ConKeD: Multiview contrastive descriptor learning for keypoint-based retinal image registration
David Rivas-Villar, Álvaro S. Hervella, José Rouco, Jorge Novo
TL;DR
ConKeD introduces a first multi-positive multi-negative contrastive learning framework for keypoint-based retinal image registration. It detects domain-specific keypoints (blood vessel crossovers and bifurcations) via heatmaps and trains dense pixelwise descriptors with multiview batches using losses such as SupCon and MP-InfoNCE, enabling data-efficient learning from limited annotations. The method achieves competitive registration performance on the FIRE benchmark while reducing pre-processing, training data, and the number of detected keypoints, and it operates in a single pass. These results demonstrate a practical, efficient approach for deep learning–based retinal image registration and highlight directions for expanding keypoint coverage and refining loss formulations.
Abstract
Retinal image registration is of utmost importance due to its wide applications in medical practice. In this context, we propose ConKeD, a novel deep learning approach to learn descriptors for retinal image registration. In contrast to current registration methods, our approach employs a novel multi-positive multi-negative contrastive learning strategy that enables the utilization of additional information from the available training samples. This makes it possible to learn high quality descriptors from limited training data. To train and evaluate ConKeD, we combine these descriptors with domain-specific keypoints, particularly blood vessel bifurcations and crossovers, that are detected using a deep neural network. Our experimental results demonstrate the benefits of the novel multi-positive multi-negative strategy, as it outperforms the widely used triplet loss technique (single-positive and single-negative) as well as the single-positive multi-negative alternative.
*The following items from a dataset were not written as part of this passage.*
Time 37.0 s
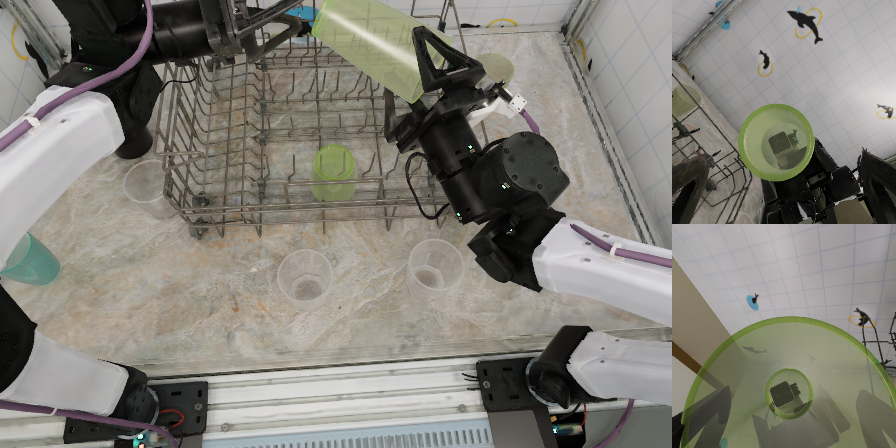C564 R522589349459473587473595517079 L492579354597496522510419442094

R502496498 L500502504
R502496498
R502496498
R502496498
Additionally, the combination of ConKeD with the domain-specific keypoints produces comparable results to the state-of-the-art methods for retinal image registration, while offering important advantages such as avoiding pre-processing, utilizing fewer training samples, and requiring fewer detected keypoints, among others. Therefore, ConKeD shows a promising potential towards facilitating the development and application of deep learning-based methods for retinal image registration.